In his novel “The Hitchhiker’s Guide to the Galaxy”, Douglas Adams envisioned a giant supercomputer named “Deep Thought” that was built to solve the answer to the ultimate question of life, the universe and everything. For the 5 people out there that are unfamiliar with the story, I’ll relate the important bits here. Deep Thought was commissioned by a race of pan-dimensional beings and required seven and a half million years to complete its calculations. When it was finally complete, Deep Thought informed the ancestors of the original creators that the answer was 42. The receivers were understandably disappointed with this response, and when they questioned Deep Thought further, the computer postulated that perhaps the problem was that they never really knew what the question was.

Undeterred, the race then commissioned a second computer (which happened to be the Earth) that would calculate the ultimate question. After a couple of 10 million year attempts, the ultimate question was determined to be “What do you get when you multiply six by nine”. Of course, Adams never claimed that the universe made sense.

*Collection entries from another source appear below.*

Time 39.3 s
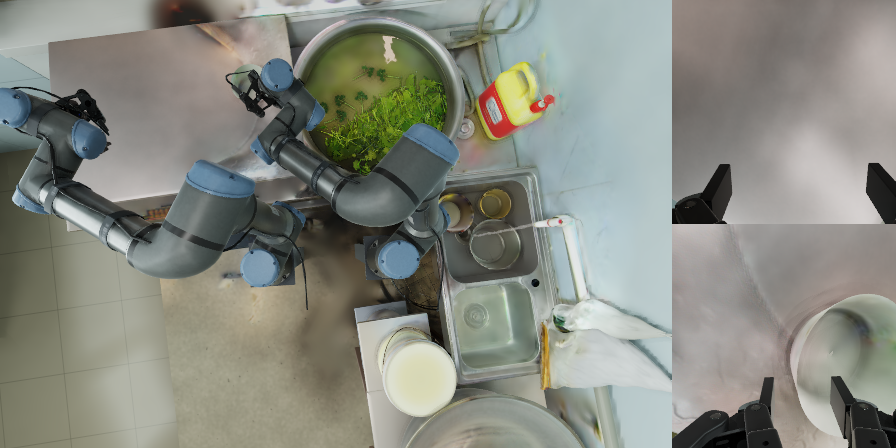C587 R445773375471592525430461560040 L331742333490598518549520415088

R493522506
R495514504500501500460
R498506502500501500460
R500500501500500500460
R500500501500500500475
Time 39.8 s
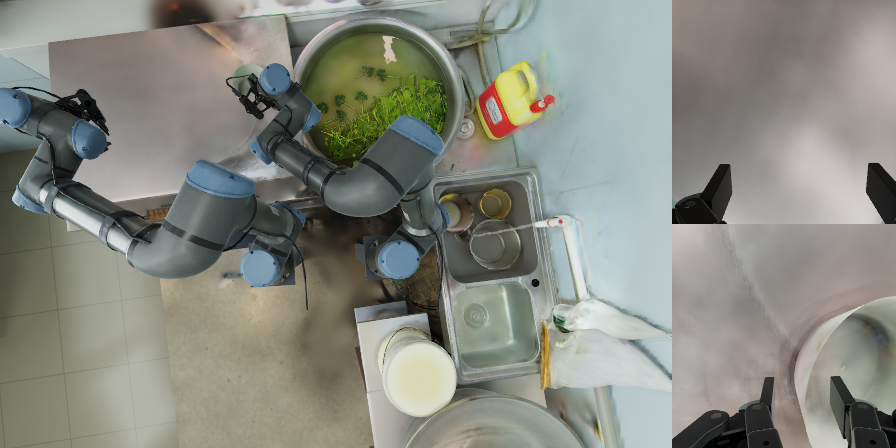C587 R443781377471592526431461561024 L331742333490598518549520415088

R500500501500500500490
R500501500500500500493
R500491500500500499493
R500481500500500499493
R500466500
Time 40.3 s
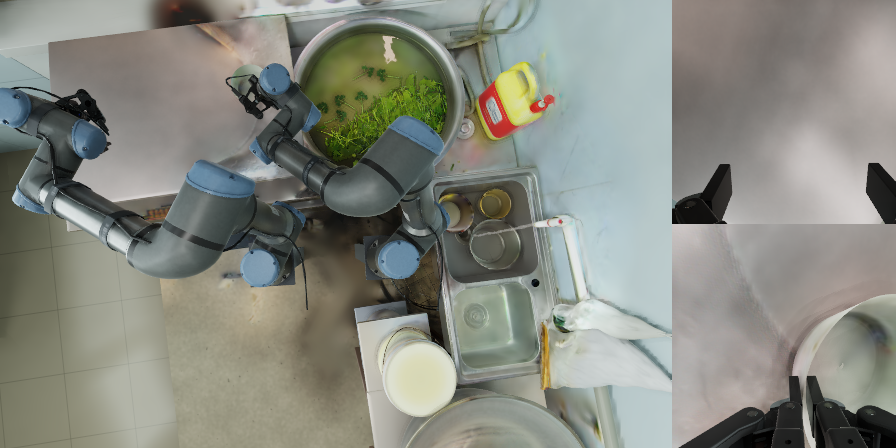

To my mind, this is an excellent demonstration of the difference between reporting and analytics. The accurate answer (report) provided a result, but not meaning. Further analytics were necessary to determine context.

Like many information technology terms (Big Data, machine learning, CRM) Business Intelligence (BI) is one of those umbrella terms that many people use regularly without fully understanding its meaning. BI is comprised of many tools that help to glean information and insights from raw data. Thus, an ETL package that moves data from one location to another is just as much a BI tool as is a fancy looking infographic. Combine this lack of clarity with the overloading of the term “reporting, and we wind up with some real confusion in this space.

Reporting is the process of using data to highlight things or trends that have already happened. This can be contrasted with monitoring, which does the same for things that are happening now, and predictive analytics, which tries to predict what will happen in the future based on the same data. The difference between reporting and monitoring is only one of data latency, and as such, monitoring is often referred to as real time reporting, which further muddies the water. However, for the purposes of this article, I want to focus on historical reporting.

Reports are typically one of two types, either operational or analytical. Tools that are good at producing one type are typically not so good at producing the other. What’s the difference? Operational reports are designed to provide information that we know we need, and analytical reports are designed to help us discover things that we didn’t know, or to help answer unanticipated questions. Operational reports are typically designed to be printed. They are typically well paginated, pixel perfect, and provide a single view of the data within any given report. Analytical reports are just the opposite. They are designed with visuals as a starting point, but allow for the ability to pivot on or drill down into the data as appropriate to answer ad-hoc questions. Printing is typically a weakness for analytical reports, whereas drilldown is a weakness for operational reports.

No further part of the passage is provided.